Admit it: you watch reality TV on occasion – most of us do. It’s highly entertaining! You get to dive into someone else’s world – their families, choices, careers, etc. – without ever having to leave your living room. But what are the effects of this kind of voyeurism on our society?
One new study, done by the National Bureau of Economic Research, suggests that the recent decline in the teen pregnancy rate in the US – dropping 5.7 percent in 18 months – is at least partially caused by MTV reality shows such as “Teen Mom” and “16 and Pregnant.” It could be argued that these shows serve as warnings to all teenagers that life with a baby is not all it can sometimes be cracked up to be. It’s full of sleepless nights, big decisions, and it really shakes up the relationship between partners, especially if they’ve yet to finish high school, much less committed their lives to one another.
On the other hand, another study, published by Indiana University and Utah University, found that reality shows give teens an unrealistic, glamorized view of pregnancy and teen parenthood. The study reports that these shows make teen pregnancy seem too easy to deal with, especially since the stars of these shows are paid far more than average teen parents earn in a year. Financial hardship is one area that isn’t depicted much on these so-called “reality” shows.
These studies seem to contradict each other, but doesn’t that mirror our society’s love/hate relationship with reality TV? Just as much as it repulses us as we watch, it draws us right back in.
When I was pregnant with my daughter, I felt the reality TV pull. Shows like TLC’s “A Baby Story,” which so many people specifically told me not to watch, drew me in. It made my imagination run wild as I thought about what my birth experience would be like.
But the thing is, it’s not realistic – not even close. An entire birth is summed up in the space of half an hour at the most. My daughter’s birth took 19 hours, and I would say that falls within a normal amount of time for a first baby. The show only features the most dramatic aspects of birth, which are a far cry from the usual hurry-up-and-wait reality of childbirth.
Now, when my first-time-mom friends ask me what to do to prepare for birth, I recommend talking with other moms (especially ones who have had positive birth experiences), reading a blog called Birth Without Fear (which includes straightforward personal stories about birth that don’t seem sensationalized), and books like Ina May Gaskin’s “Guide to Childbirth” (which I feel reinforces women’s natural confidence in their ability to give birth naturally and fearlessly).
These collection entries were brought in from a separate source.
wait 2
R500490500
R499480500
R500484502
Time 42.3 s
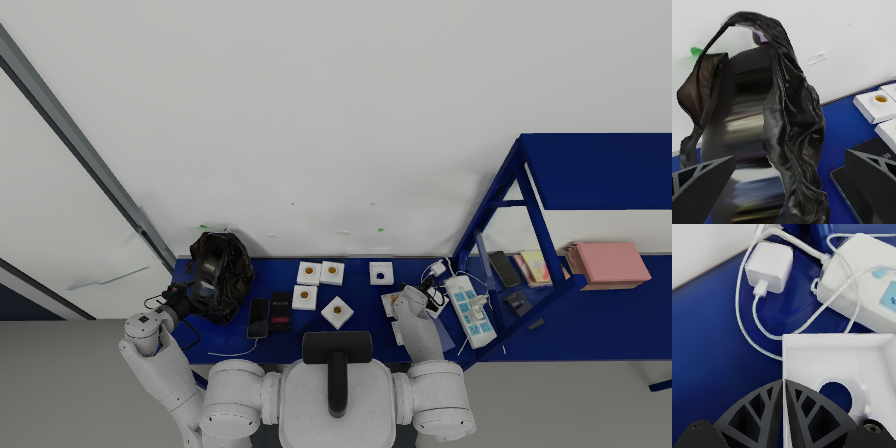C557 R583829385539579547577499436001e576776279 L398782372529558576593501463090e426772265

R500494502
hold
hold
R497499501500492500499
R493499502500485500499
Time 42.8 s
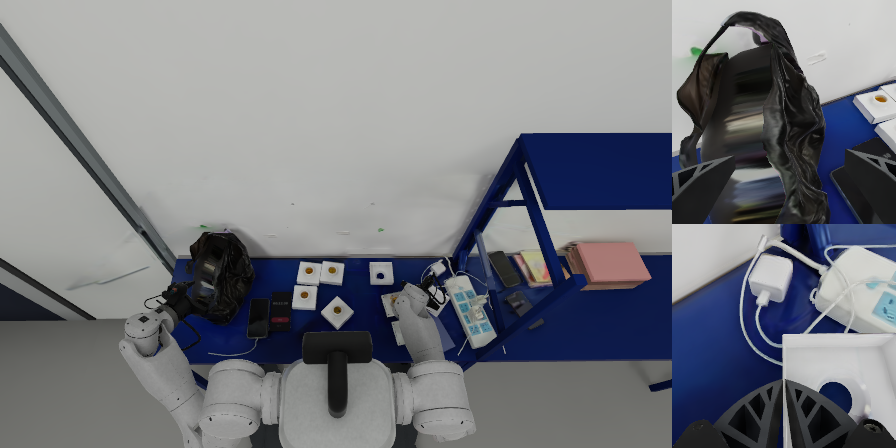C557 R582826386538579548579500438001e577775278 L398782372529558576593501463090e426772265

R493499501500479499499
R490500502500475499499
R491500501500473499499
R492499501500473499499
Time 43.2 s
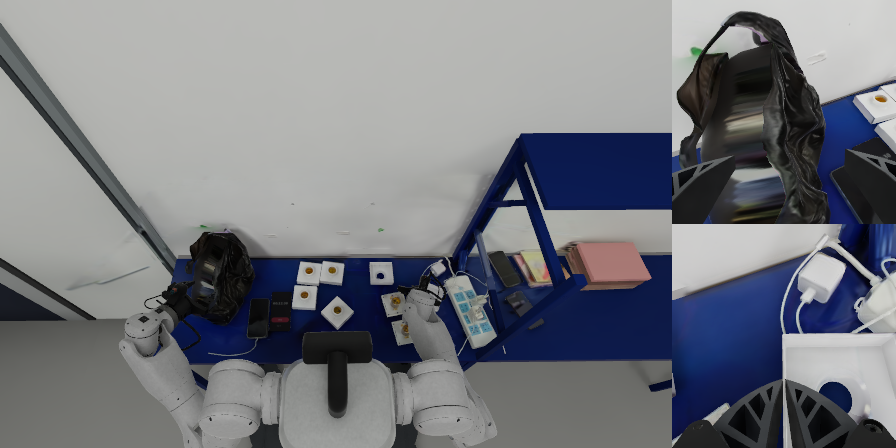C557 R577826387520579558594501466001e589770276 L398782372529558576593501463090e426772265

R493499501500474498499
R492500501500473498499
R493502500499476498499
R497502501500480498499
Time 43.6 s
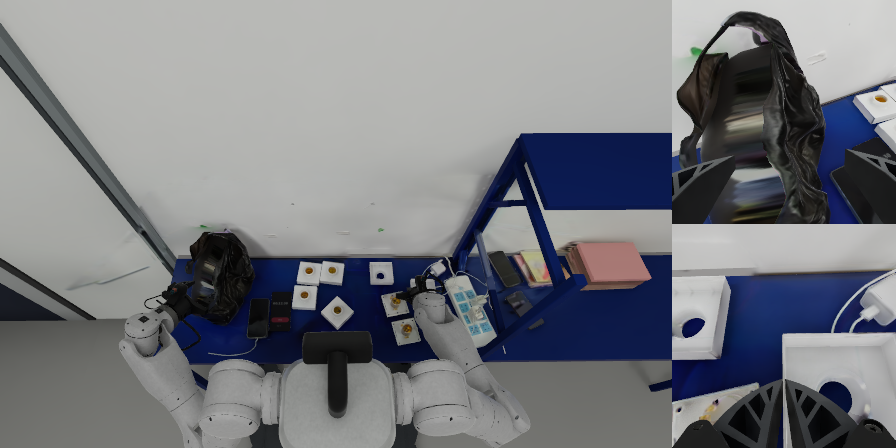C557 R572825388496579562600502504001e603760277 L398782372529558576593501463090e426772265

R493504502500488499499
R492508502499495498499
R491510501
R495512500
Preparing for the reality of having a baby is definitely important, but preparing for it through reality TV is always going to lead to mixed results. Reality TV just doesn't include accurate portrayals of birth or parenting – it would take way too long to fit every important detail and nuance of these topics into a TV time slot.
And all the makeup, lighting, and other production tricks make everything – even struggle – appear more glamorous than it actually is.
Reality TV gives us unnatural perceptions of what our lives should be like. It sets in motion unrealistic expectations (good and bad) that don't include the variables of everyday life because of scripts and production crews.
Reality is unpredictable – reality TV is much less so. Which will you choose to govern your life choices?